The justices said PAA, like the owners of the Mexican restaurant, owed King and other customers a duty to protect them from "the negligent acts of third parties, including foreseeable motor vehicle accidents."

"We have already decided that the facts of this case created a triable issue on the element of proximate cause with respect to El Paraiso, and we have no basis to hold differently here with respect to PAA," the justices wrote.

The decision marks the latest step in the court battle between King and the businesses he is suing over the injuries he suffered when he was struck by a vehicle while standing at the counter inside El Paraiso.

According to court documents, King was ordering food at the restaurant on North McAree Road in Waukegan in August 2020. At that time, a Nissan Murano vehicle crashed through the wall and windows at the front of the restaurant, striking and injuring King. 

According to court documents, King sued the driver and settled with her.

However, King also filed suit against the restaurant company, known as El Paraiso del Pacifico Inc.

He later added PAA to the lawsuit as an additional defendant.
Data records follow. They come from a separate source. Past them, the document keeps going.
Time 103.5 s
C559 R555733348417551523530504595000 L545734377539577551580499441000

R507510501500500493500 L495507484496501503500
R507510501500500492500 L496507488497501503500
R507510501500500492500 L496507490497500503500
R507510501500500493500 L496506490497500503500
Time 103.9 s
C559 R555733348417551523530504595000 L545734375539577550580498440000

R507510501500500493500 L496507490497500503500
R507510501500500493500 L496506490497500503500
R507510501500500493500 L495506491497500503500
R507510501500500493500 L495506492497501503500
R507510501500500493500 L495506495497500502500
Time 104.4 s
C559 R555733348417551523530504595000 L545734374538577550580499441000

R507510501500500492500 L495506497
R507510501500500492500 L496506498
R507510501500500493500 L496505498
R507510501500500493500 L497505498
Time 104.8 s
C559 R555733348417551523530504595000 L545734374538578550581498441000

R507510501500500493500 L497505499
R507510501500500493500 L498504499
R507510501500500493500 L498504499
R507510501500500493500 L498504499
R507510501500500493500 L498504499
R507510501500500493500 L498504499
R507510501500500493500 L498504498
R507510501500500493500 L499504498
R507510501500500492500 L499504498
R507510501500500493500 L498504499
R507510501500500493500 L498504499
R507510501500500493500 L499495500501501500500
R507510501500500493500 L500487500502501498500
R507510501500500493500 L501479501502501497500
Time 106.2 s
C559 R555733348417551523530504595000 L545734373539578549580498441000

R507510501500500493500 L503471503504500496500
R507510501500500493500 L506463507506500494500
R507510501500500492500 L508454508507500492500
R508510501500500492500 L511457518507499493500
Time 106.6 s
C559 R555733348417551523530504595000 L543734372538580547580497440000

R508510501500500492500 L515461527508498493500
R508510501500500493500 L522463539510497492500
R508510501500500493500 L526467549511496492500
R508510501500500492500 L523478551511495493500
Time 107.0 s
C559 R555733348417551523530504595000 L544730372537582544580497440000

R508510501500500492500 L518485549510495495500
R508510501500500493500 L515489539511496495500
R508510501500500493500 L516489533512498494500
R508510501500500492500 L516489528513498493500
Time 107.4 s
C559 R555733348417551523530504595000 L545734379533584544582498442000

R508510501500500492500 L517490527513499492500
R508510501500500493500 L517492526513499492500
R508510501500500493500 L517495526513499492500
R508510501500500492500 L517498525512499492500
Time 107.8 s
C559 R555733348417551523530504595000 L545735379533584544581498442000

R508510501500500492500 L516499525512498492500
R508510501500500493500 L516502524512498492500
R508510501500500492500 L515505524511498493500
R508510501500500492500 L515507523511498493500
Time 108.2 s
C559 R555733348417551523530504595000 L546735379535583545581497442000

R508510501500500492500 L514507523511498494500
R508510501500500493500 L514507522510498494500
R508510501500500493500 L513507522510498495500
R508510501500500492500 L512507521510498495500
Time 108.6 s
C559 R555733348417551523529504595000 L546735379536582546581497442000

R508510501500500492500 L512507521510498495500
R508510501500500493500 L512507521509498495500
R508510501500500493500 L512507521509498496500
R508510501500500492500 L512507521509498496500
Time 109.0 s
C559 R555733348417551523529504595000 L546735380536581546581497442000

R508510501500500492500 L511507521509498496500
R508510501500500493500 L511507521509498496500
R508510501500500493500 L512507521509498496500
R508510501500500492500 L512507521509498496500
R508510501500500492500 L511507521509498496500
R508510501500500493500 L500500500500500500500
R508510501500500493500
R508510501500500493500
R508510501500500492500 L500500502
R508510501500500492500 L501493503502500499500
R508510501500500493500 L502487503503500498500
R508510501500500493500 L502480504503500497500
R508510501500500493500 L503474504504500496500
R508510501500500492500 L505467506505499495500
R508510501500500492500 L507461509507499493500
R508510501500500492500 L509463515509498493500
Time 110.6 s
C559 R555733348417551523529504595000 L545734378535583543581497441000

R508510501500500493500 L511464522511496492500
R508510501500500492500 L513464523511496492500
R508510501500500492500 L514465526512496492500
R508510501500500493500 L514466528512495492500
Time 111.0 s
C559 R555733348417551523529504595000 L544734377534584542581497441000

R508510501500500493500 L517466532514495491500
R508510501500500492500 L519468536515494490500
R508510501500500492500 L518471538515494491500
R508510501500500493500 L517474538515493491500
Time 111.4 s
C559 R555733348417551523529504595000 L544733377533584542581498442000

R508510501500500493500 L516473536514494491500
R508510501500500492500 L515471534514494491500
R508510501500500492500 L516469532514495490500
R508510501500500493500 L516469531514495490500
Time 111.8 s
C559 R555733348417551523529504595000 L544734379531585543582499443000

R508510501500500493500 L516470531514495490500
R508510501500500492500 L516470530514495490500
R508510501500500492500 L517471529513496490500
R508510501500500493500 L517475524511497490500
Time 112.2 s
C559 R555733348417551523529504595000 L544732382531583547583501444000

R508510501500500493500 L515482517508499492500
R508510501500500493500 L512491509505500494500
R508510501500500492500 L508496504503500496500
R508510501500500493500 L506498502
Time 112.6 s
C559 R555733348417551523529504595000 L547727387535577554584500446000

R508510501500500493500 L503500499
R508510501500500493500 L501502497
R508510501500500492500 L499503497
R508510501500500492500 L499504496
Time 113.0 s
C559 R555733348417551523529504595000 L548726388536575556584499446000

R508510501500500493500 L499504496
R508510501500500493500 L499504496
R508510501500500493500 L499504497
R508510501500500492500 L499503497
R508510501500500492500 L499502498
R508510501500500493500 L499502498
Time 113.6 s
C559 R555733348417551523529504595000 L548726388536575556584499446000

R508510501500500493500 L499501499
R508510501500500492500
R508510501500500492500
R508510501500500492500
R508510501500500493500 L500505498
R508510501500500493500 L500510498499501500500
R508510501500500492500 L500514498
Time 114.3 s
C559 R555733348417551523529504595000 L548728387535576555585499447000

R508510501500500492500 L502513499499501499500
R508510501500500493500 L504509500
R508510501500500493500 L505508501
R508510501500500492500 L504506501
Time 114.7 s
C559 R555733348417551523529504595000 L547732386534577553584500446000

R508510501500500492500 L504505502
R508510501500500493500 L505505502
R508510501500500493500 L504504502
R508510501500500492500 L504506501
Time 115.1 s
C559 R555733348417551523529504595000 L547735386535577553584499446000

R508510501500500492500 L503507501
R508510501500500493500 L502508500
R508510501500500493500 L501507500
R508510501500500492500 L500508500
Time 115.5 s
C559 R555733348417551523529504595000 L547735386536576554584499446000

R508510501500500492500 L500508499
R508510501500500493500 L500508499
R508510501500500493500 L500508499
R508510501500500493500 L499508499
In the lawsuit, King claims the restaurant owners and the building owners were negligent because they allowed people to park in front of the building without putting up bollards or other protective barriers to prevent them from driving through the front windows.

In 2022, a Lake County judge sided with the restaurant and dismissed King's claims, saying that, while the restaurant owed King a duty of care, the restaurant can't be held liable for the accident, as cars aren't meant to be driven through the walls of the building and the restaurant owners couldn't have predicted such an occurrence.

However, King prevailed on appeal in 2024. In that ruling, appellate justices said they weren't finding no one was required by law to erect barriers to prevent cars from smashing through the front windows. But they said, because such measures could have been installed and were not, the restaurant could still be sued.

In the latest ruling, the justices said that same reasoning should extend to the owners of the building, PAA, as well.

PAA had prevailed in Lake County Circuit Court, just as El Paraiso had done.

But just as with El Paraiso, the appeals court said the Lake County judge again got the case wrong.

They noted the owner of PAA had installed bollards at another building he owned in Elgin, and had installed barriers around the trash enclosure in the back of the building "to protect from commercial garbage trucks." They said such facts could show PAA knew the worth of such barriers, and that they chose to ignore a "foreseeable" threat to customers at the Waukegan restaurant.

The justices noted the decision doesn't mean King will prevail on his claims. But they said it shows the lower court was wrong to rule for PAA at this point in the proceedings.

The decision was authored by Justice Christopher M. Kennedy. Justices Susan F. Hutchinson and Joseph E. Birkett concurred in the ruling. The decision was issued as an unpublished order under Supreme Court Rule 23, which limits its use as precedent.

Kennedy also wrote the earlier 2024 appellate ruling against El Paraiso.

King has been represented by attorneys with the firm of Bartolucci Law, of Oak Park.